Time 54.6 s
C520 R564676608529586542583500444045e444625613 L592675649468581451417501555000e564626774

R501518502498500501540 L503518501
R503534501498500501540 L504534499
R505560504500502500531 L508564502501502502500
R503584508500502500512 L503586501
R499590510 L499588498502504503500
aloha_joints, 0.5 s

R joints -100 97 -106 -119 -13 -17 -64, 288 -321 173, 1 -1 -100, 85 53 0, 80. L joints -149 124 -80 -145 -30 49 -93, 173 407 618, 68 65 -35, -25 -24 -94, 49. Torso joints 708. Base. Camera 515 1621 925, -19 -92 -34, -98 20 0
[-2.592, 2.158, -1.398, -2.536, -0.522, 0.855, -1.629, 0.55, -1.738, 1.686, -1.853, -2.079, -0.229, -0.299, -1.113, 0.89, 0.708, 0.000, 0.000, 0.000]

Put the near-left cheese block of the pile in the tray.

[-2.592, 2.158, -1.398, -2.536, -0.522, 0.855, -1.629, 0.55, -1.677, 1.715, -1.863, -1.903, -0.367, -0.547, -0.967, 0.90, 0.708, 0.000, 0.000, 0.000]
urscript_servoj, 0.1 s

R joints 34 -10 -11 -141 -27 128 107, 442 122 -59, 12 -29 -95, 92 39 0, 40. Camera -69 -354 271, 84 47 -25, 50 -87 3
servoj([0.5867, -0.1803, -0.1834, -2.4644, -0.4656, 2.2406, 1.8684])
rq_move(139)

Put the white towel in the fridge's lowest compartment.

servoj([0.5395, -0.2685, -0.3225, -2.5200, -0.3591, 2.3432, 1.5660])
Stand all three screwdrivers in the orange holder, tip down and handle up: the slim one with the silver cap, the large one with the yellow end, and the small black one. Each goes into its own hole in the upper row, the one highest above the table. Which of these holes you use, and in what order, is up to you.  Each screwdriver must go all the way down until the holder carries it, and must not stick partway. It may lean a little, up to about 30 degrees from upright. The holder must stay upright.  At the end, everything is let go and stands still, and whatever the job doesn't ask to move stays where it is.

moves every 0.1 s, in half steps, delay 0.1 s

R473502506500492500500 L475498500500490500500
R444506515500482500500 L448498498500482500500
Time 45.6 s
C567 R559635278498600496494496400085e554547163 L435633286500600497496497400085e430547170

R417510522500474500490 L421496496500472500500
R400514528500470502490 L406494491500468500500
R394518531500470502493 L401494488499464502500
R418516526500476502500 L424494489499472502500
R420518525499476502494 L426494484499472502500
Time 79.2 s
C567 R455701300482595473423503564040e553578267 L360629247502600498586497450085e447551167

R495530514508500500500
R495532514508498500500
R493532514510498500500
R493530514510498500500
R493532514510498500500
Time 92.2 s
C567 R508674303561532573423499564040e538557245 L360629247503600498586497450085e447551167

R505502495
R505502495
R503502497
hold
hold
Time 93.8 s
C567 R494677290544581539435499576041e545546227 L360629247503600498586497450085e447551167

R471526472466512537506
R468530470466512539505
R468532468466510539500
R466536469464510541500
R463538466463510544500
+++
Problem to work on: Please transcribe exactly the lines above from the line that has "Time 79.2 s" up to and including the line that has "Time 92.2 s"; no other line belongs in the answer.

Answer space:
Time 79.2 s
C567 R455701300482595473423503564040e553578267 L360629247502600498586497450085e447551167

R495530514508500500500
R495532514508498500500
R493532514510498500500
R493530514510498500500
R493532514510498500500
Time 92.2 s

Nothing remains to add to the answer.